Different types of missionaries

Today is the feast of St. Francis Xavier, the sixteenth century Jesuit priest who is one of the patrons of missionaries, who died on December 2, 1552 on a deserted island off the coast of China.

But these first three days of December offer us visions of three different types of missionaries.

On December 1, 1916, Blessed Brother Charles de Foucauld was killed by rebels in Tamanrasset which is in what is now southern Algeria. He had sought to live among the poor as Jesus in Nazareth, hidden and poor – and so found himself living among Muslims in Africa.

For him to be a missionary was to be a witness by being present.

“The whole of our existence, the whole of our lives should cry the Gospel from the rooftops  .  .  . not by our words but by our lives.”

Blessed Charles teaches us the importance of being present with our poor sisters and brothers:

We must infinitely respect the least of our brothers … let us mingle with them. Let us be one of them to the extent that God wishes… and treat them fraternally in order to have the honor and joy of being accepted as one of them.

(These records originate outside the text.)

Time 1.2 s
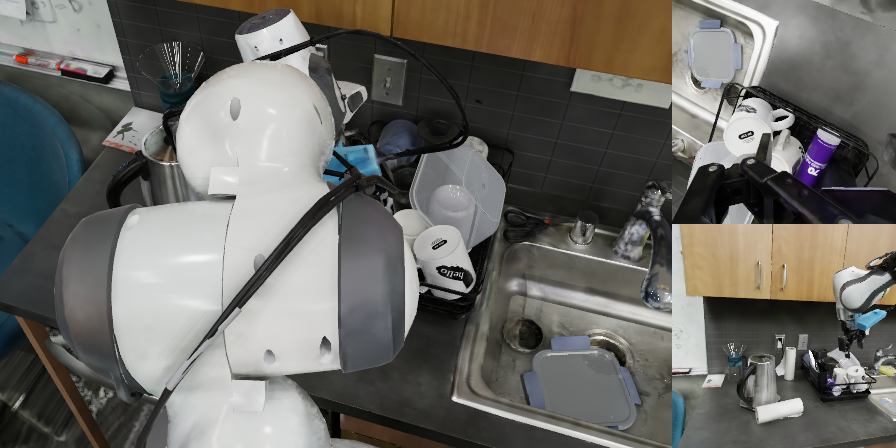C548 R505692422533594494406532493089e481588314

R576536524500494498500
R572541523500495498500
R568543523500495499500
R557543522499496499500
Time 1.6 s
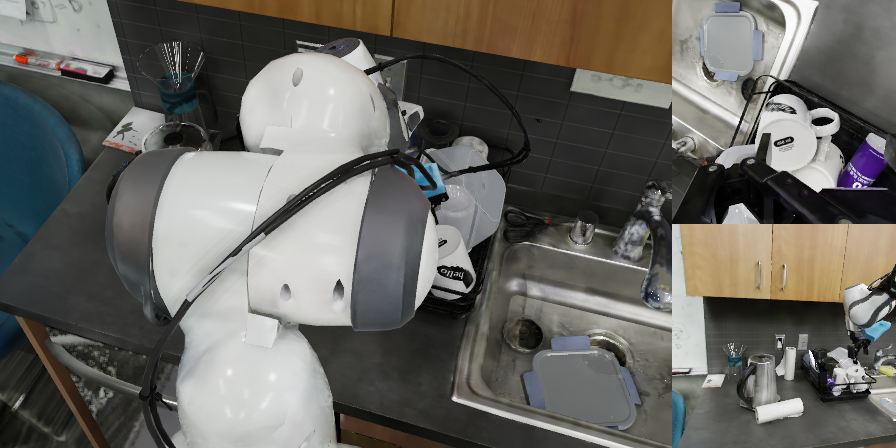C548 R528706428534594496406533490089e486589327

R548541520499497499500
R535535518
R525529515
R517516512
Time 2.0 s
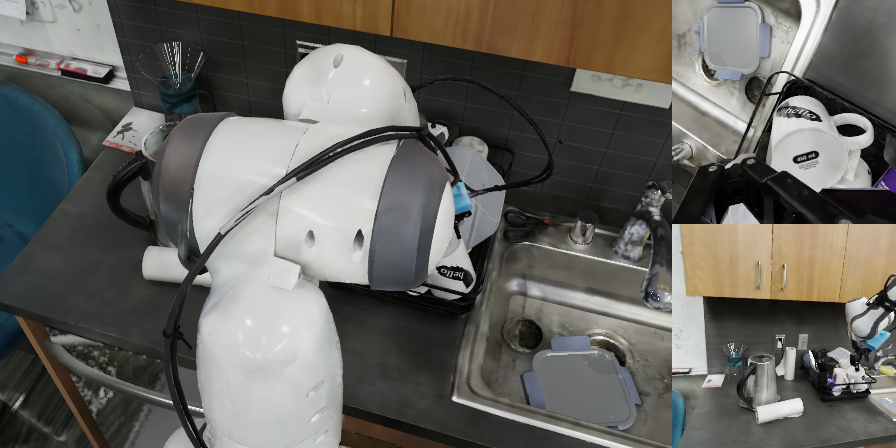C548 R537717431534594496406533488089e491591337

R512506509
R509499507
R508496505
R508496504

On December 2, 1980, four US women missionaries were killed in El Salvador. Maryknoll Sisters Maura Clark and Ita Ford, Ursuline Sister Dorothy Kazel, and lay missionary Jean Donovan offer us the vision of missionaries who accompany the poor in situations of violence and oppression.

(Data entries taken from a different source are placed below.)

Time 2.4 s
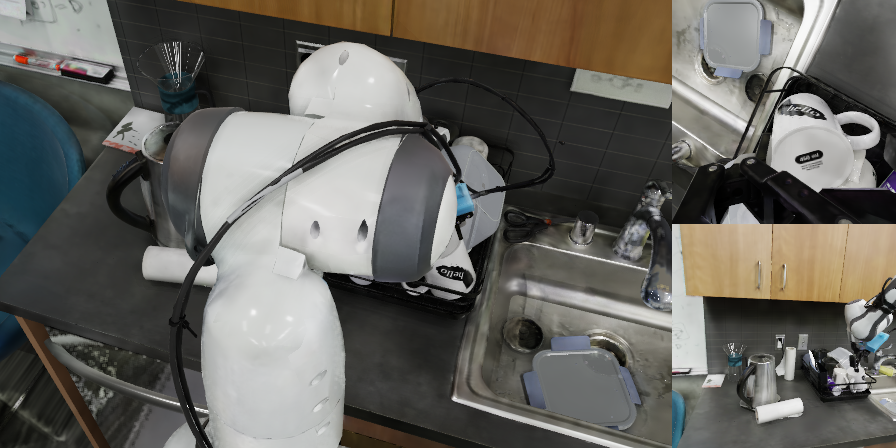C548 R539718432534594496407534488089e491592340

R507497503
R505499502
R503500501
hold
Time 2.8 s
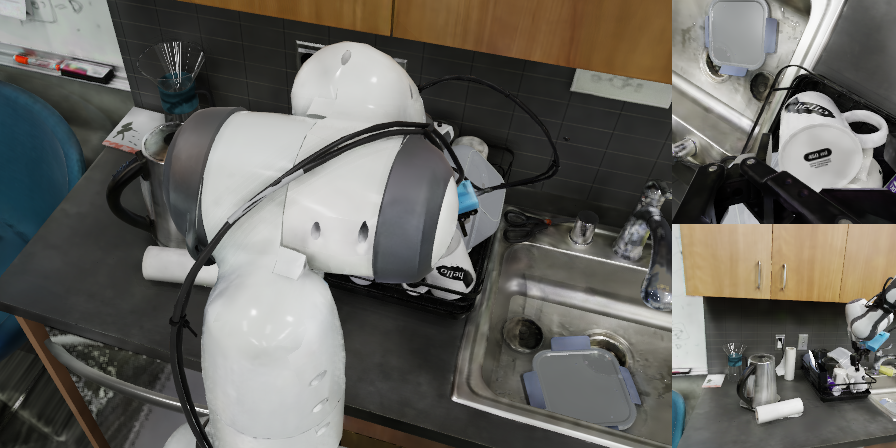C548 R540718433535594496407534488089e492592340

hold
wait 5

Not only were they present, living among the poor, they were also responding to their needs, accompanying those who were being displaced inside the country, largely because of the repression by government and death squad forces.

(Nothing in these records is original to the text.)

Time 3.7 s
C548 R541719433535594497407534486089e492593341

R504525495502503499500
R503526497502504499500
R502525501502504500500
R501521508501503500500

They also noted that the poor can evangelize us. As Sister Ita Ford wrote:

“Am I willing to suffer with the people here, the suffering of the powerless, the feeling impotent. Can I say to my neighbors — I have no solutions to the situation, I don’t know the answers, but I will walk with you, be with you. Can I let myself be evangelized by this opportunity? Can I look at and accept my own poorness and learn from other poor ones?”

They accompanied the poor in their powerlessness and shared the fate of so many poor in El Salvador, a violent death at the hands of government forces.

St. Francis Xavier offers another vision of mission.

In some ways he appears to be the traditional missionary, in his ten years in India and the Far East.

He baptized thousands in India – and complained that students in the universities in Europe were thinking more of themselves than of the thousands who needed to hear the Gospel message and to be baptized.

But there is more to Francis Xavier than this.

In India he served the poor, visiting prisoners, slaves, lepers and people at the margins. He lived as a poor man.

But he was aware of the exploitation and violence wrought by Portuguese colonial rule in India and wrote back to the King of Portugal calling on him to correct the rampant injustices. He was a missionary who was not afraid to advocate for the poor.

But, though he identified with the poor and spent most of his time in India with the poor, he realized that, like St. Paul, he needed to be “all things to all people” (1 Corinthians 9: 22). So, when he went to Japan and saw that the rulers looked down on him with his poor clothing, he put on fancier clothes and brought gifts – opening up Japan to the message of the Gospel. He was a pioneer in inculturation.

And so, Charles de Foucauld teaches the missionary the importance of being really present among the poor. The US women religious martyrs teach the call to accompany people in the midst of poverty and violence and to be open to learn from the poor. St. Francis Xavier teaches the importance of being an advocate of the poor in the face of injustice and of being willing to make changes in the face of different cultures.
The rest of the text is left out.